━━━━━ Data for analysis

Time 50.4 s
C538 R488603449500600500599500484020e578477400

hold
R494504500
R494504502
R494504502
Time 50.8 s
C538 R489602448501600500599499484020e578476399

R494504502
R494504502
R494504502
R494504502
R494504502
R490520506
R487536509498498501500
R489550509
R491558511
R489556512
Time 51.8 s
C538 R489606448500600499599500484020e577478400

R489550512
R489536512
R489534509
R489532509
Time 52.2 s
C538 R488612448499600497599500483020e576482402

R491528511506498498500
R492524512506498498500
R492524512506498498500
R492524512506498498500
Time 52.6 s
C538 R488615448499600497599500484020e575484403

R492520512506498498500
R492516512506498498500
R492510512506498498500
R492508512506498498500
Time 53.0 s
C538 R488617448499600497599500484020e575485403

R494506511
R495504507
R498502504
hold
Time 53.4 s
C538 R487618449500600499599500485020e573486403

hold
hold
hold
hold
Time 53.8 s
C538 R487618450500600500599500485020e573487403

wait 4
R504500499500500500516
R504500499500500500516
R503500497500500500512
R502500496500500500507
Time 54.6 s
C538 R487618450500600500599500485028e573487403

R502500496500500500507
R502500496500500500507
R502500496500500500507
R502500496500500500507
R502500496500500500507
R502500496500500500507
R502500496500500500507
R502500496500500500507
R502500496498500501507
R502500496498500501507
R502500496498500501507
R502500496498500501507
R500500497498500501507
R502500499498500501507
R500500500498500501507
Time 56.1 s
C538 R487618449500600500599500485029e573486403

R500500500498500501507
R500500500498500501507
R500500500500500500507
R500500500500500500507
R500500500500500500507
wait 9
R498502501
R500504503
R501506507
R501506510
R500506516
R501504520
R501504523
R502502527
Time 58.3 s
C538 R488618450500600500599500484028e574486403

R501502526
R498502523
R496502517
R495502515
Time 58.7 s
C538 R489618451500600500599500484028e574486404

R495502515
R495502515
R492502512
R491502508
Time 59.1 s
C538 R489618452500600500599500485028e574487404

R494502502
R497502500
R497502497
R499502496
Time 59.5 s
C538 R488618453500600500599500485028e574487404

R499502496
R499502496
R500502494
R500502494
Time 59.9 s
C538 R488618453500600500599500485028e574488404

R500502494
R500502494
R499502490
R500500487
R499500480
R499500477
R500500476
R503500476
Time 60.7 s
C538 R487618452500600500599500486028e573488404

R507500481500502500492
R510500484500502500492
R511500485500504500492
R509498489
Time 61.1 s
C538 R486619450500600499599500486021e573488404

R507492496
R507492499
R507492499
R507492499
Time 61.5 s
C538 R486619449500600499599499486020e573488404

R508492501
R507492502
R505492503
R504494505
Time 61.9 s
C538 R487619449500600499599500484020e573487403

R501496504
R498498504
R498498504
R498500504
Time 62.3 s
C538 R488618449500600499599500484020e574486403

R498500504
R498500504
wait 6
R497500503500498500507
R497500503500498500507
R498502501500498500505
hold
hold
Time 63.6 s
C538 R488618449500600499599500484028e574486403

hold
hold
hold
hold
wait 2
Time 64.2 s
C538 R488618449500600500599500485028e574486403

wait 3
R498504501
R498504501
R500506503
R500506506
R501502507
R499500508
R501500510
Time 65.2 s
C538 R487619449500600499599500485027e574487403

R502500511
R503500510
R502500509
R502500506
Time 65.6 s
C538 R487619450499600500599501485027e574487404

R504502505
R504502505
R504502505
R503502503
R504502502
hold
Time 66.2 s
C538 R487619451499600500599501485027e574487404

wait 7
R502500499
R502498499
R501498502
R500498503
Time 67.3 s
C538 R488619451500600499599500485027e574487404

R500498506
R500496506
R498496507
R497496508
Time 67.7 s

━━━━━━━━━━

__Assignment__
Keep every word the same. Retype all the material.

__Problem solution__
Time 50.4 s
C538 R488603449500600500599500484020e578477400

hold
R494504500
R494504502
R494504502
Time 50.8 s
C538 R489602448501600500599499484020e578476399

R494504502
R494504502
R494504502
R494504502
R494504502
R490520506
R487536509498498501500
R489550509
R491558511
R489556512
Time 51.8 s
C538 R489606448500600499599500484020e577478400

R489550512
R489536512
R489534509
R489532509
Time 52.2 s
C538 R488612448499600497599500483020e576482402

R491528511506498498500
R492524512506498498500
R492524512506498498500
R492524512506498498500
Time 52.6 s
C538 R488615448499600497599500484020e575484403

R492520512506498498500
R492516512506498498500
R492510512506498498500
R492508512506498498500
Time 53.0 s
C538 R488617448499600497599500484020e575485403

R494506511
R495504507
R498502504
hold
Time 53.4 s
C538 R487618449500600499599500485020e573486403

hold
hold
hold
hold
Time 53.8 s
C538 R487618450500600500599500485020e573487403

wait 4
R504500499500500500516
R504500499500500500516
R503500497500500500512
R502500496500500500507
Time 54.6 s
C538 R487618450500600500599500485028e573487403

R502500496500500500507
R502500496500500500507
R502500496500500500507
R502500496500500500507
R502500496500500500507
R502500496500500500507
R502500496500500500507
R502500496500500500507
R502500496498500501507
R502500496498500501507
R502500496498500501507
R502500496498500501507
R500500497498500501507
R502500499498500501507
R500500500498500501507
Time 56.1 s
C538 R487618449500600500599500485029e573486403

R500500500498500501507
R500500500498500501507
R500500500500500500507
R500500500500500500507
R500500500500500500507
wait 9
R498502501
R500504503
R501506507
R501506510
R500506516
R501504520
R501504523
R502502527
Time 58.3 s
C538 R488618450500600500599500484028e574486403

R501502526
R498502523
R496502517
R495502515
Time 58.7 s
C538 R489618451500600500599500484028e574486404

R495502515
R495502515
R492502512
R491502508
Time 59.1 s
C538 R489618452500600500599500485028e574487404

R494502502
R497502500
R497502497
R499502496
Time 59.5 s
C538 R488618453500600500599500485028e574487404

R499502496
R499502496
R500502494
R500502494
Time 59.9 s
C538 R488618453500600500599500485028e574488404

R500502494
R500502494
R499502490
R500500487
R499500480
R499500477
R500500476
R503500476
Time 60.7 s
C538 R487618452500600500599500486028e573488404

R507500481500502500492
R510500484500502500492
R511500485500504500492
R509498489
Time 61.1 s
C538 R486619450500600499599500486021e573488404

R507492496
R507492499
R507492499
R507492499
Time 61.5 s
C538 R486619449500600499599499486020e573488404

R508492501
R507492502
R505492503
R504494505
Time 61.9 s
C538 R487619449500600499599500484020e573487403

R501496504
R498498504
R498498504
R498500504
Time 62.3 s
C538 R488618449500600499599500484020e574486403

R498500504
R498500504
wait 6
R497500503500498500507
R497500503500498500507
R498502501500498500505
hold
hold
Time 63.6 s
C538 R488618449500600499599500484028e574486403

hold
hold
hold
hold
wait 2
Time 64.2 s
C538 R488618449500600500599500485028e574486403

wait 3
R498504501
R498504501
R500506503
R500506506
R501502507
R499500508
R501500510
Time 65.2 s
C538 R487619449500600499599500485027e574487403

R502500511
R503500510
R502500509
R502500506
Time 65.6 s
C538 R487619450499600500599501485027e574487404

R504502505
R504502505
R504502505
R503502503
R504502502
hold
Time 66.2 s
C538 R487619451499600500599501485027e574487404

wait 7
R502500499
R502498499
R501498502
R500498503
Time 67.3 s
C538 R488619451500600499599500485027e574487404

R500498506
R500496506
R498496507
R497496508
Time 67.7 s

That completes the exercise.